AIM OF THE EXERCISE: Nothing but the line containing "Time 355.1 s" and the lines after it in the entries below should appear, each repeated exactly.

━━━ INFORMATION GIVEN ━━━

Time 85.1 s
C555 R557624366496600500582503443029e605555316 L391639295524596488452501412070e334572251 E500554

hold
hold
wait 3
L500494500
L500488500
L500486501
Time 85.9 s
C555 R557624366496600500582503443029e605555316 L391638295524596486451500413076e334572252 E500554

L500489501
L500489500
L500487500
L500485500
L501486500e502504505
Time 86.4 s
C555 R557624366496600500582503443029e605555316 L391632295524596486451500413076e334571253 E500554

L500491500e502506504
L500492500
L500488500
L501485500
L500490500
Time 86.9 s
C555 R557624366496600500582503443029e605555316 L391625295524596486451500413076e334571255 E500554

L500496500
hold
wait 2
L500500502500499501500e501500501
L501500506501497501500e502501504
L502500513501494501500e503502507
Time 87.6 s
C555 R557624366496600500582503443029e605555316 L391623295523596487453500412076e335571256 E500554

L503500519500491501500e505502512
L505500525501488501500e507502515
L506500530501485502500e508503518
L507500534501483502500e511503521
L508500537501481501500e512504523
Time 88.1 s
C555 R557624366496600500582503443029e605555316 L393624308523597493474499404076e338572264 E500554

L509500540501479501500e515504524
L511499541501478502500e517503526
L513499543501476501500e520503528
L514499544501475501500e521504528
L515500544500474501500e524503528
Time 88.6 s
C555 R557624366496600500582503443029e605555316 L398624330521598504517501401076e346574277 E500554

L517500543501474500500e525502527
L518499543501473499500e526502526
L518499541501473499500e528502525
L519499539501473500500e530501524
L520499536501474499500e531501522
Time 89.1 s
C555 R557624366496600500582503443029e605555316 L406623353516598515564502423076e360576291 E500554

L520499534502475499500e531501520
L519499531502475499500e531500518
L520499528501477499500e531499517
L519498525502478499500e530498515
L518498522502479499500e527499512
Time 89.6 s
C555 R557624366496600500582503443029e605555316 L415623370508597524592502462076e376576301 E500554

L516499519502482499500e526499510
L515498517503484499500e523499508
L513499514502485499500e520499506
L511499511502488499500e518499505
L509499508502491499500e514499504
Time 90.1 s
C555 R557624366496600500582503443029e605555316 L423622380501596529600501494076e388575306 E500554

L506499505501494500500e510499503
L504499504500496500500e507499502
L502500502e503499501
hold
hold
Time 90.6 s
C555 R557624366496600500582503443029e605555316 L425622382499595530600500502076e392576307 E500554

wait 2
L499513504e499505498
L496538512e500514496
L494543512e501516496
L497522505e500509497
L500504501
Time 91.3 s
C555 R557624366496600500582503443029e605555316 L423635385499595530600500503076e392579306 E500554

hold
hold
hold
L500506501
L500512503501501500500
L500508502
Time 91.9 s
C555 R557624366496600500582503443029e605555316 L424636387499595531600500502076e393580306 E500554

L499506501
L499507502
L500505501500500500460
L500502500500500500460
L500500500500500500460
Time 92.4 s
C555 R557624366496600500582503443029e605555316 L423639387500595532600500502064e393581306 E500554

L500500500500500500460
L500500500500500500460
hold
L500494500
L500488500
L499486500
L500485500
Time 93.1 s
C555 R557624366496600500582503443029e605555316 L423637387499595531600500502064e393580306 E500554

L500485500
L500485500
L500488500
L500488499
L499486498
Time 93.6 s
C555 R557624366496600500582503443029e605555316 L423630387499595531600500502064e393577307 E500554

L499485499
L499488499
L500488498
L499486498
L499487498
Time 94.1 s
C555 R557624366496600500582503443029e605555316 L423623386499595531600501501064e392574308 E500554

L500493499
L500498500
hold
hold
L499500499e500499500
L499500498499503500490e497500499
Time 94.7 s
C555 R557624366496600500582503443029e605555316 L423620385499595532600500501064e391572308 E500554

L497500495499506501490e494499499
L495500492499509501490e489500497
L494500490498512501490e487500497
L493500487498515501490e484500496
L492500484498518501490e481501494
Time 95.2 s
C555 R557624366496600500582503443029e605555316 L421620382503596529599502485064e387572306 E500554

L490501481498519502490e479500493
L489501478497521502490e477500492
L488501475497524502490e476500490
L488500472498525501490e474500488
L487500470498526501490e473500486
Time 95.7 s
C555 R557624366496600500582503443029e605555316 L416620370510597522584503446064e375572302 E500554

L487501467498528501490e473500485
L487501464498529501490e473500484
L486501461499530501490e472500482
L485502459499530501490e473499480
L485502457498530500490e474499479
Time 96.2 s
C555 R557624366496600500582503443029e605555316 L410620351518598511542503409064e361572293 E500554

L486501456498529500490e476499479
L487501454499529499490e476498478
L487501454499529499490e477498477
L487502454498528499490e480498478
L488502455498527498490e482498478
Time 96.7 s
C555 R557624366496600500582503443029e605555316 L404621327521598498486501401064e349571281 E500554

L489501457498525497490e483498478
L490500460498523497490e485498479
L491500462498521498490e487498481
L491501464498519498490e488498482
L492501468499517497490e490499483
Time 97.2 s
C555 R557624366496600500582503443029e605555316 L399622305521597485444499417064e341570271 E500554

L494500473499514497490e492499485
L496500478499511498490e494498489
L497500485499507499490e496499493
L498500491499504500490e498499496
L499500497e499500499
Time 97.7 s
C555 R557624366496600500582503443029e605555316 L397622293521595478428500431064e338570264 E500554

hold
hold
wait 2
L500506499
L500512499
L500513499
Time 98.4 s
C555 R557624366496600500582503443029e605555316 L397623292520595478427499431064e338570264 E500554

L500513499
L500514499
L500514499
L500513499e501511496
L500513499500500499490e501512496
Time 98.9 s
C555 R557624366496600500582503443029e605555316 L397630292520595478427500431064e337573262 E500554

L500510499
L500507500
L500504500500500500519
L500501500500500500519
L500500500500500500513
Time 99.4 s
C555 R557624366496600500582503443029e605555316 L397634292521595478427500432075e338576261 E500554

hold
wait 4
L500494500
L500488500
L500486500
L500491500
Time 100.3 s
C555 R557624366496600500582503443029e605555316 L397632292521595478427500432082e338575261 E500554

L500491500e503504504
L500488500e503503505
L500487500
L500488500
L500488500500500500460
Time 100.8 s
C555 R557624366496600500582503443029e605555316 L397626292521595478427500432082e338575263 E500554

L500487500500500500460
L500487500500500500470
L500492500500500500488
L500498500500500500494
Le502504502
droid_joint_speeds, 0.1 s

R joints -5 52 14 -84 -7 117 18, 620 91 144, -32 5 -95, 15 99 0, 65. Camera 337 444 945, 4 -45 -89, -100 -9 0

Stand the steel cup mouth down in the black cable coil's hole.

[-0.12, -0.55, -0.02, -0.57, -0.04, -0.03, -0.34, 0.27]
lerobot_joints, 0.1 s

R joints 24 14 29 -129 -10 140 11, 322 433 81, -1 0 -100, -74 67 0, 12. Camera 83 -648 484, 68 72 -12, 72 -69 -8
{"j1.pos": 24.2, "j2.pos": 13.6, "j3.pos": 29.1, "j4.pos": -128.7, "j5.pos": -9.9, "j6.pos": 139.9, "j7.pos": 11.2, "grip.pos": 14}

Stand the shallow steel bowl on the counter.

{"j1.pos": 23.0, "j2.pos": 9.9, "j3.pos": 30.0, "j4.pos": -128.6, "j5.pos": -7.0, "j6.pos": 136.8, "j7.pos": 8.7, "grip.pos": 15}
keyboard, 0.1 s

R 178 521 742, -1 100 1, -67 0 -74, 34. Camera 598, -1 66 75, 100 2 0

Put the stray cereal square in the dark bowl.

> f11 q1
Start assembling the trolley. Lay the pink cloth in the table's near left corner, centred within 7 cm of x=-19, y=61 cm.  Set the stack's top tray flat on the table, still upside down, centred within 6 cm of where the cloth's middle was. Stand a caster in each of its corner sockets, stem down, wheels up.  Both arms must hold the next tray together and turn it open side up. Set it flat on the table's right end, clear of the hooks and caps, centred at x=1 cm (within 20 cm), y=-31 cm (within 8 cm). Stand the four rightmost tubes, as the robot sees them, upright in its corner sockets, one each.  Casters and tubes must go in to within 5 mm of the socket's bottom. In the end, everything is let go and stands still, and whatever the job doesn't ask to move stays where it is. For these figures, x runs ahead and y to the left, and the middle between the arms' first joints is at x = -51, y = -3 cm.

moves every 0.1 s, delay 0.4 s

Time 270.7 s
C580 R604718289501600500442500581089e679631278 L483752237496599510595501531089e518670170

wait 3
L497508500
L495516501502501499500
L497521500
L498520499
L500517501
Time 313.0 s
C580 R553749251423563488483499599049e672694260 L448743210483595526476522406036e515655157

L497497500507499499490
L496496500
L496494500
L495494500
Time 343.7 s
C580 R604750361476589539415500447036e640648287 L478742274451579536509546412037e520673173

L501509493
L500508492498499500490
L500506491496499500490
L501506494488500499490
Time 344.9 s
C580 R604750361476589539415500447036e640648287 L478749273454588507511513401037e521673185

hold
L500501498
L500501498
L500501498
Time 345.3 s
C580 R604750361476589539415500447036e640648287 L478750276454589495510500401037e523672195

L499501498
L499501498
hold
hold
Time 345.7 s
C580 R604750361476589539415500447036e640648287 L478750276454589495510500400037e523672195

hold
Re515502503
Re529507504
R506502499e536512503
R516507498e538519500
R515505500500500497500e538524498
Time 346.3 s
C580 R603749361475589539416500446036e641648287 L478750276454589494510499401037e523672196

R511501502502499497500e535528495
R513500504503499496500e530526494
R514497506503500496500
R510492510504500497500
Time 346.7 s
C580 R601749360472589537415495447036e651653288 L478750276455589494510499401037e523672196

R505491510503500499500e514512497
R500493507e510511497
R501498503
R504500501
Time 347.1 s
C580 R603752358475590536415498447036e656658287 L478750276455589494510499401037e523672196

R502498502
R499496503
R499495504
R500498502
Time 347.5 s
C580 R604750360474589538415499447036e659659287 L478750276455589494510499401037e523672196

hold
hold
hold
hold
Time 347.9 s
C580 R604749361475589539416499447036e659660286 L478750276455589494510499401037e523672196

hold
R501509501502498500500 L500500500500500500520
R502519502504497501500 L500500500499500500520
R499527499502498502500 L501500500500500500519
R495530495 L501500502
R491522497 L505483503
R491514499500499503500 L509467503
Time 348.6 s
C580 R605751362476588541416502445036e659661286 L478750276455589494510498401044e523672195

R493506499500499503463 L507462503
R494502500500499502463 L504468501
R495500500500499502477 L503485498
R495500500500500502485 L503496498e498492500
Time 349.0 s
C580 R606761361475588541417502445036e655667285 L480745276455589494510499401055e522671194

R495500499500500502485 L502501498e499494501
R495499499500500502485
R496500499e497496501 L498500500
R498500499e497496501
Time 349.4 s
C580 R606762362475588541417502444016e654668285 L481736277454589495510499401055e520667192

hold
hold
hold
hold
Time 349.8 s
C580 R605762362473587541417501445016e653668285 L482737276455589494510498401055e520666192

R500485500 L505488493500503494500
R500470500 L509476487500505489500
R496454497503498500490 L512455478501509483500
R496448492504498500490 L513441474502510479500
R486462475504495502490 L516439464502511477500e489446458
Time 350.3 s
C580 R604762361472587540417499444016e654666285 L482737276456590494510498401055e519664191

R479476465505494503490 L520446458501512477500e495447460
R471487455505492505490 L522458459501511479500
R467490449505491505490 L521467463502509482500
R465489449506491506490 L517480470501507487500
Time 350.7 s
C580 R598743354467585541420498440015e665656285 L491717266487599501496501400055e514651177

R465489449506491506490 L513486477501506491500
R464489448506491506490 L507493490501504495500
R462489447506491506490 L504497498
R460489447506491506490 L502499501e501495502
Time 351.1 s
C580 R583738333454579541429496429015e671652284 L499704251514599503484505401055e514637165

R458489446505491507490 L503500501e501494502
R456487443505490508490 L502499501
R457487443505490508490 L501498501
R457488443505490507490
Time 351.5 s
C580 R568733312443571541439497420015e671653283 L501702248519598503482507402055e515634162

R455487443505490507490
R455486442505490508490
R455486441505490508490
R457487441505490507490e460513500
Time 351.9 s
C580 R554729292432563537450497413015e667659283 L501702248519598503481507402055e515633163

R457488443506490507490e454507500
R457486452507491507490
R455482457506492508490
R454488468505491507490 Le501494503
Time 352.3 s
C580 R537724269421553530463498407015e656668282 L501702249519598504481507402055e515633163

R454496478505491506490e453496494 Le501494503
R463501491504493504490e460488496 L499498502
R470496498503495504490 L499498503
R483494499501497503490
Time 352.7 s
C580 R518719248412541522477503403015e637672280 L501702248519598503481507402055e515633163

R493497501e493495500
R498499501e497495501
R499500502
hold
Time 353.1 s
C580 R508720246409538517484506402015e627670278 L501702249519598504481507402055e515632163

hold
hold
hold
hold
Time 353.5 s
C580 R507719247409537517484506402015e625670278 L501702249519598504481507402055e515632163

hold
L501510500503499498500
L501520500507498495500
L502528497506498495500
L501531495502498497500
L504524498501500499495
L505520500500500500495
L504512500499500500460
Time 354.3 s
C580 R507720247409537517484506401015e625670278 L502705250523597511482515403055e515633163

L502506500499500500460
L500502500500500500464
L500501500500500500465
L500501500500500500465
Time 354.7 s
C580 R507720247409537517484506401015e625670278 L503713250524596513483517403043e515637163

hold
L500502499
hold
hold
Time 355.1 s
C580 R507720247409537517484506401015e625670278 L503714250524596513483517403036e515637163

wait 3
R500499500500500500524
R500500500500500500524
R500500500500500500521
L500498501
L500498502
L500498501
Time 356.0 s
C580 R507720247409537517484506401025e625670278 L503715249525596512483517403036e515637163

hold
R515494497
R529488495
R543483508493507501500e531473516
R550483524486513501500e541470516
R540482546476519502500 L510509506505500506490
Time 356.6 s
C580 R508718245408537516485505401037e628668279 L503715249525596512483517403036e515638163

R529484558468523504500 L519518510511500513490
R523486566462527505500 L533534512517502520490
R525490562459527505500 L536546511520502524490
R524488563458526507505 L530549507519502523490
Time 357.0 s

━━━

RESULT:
Time 355.1 s
C580 R507720247409537517484506401015e625670278 L503714250524596513483517403036e515637163

wait 3
R500499500500500500524
R500500500500500500524
R500500500500500500521
L500498501
L500498502
L500498501
Time 356.0 s
C580 R507720247409537517484506401025e625670278 L503715249525596512483517403036e515637163

hold
R515494497
R529488495
R543483508493507501500e531473516
R550483524486513501500e541470516
R540482546476519502500 L510509506505500506490
Time 356.6 s
C580 R508718245408537516485505401037e628668279 L503715249525596512483517403036e515638163

R529484558468523504500 L519518510511500513490
R523486566462527505500 L533534512517502520490
R525490562459527505500 L536546511520502524490
R524488563458526507505 L530549507519502523490
Time 357.0 s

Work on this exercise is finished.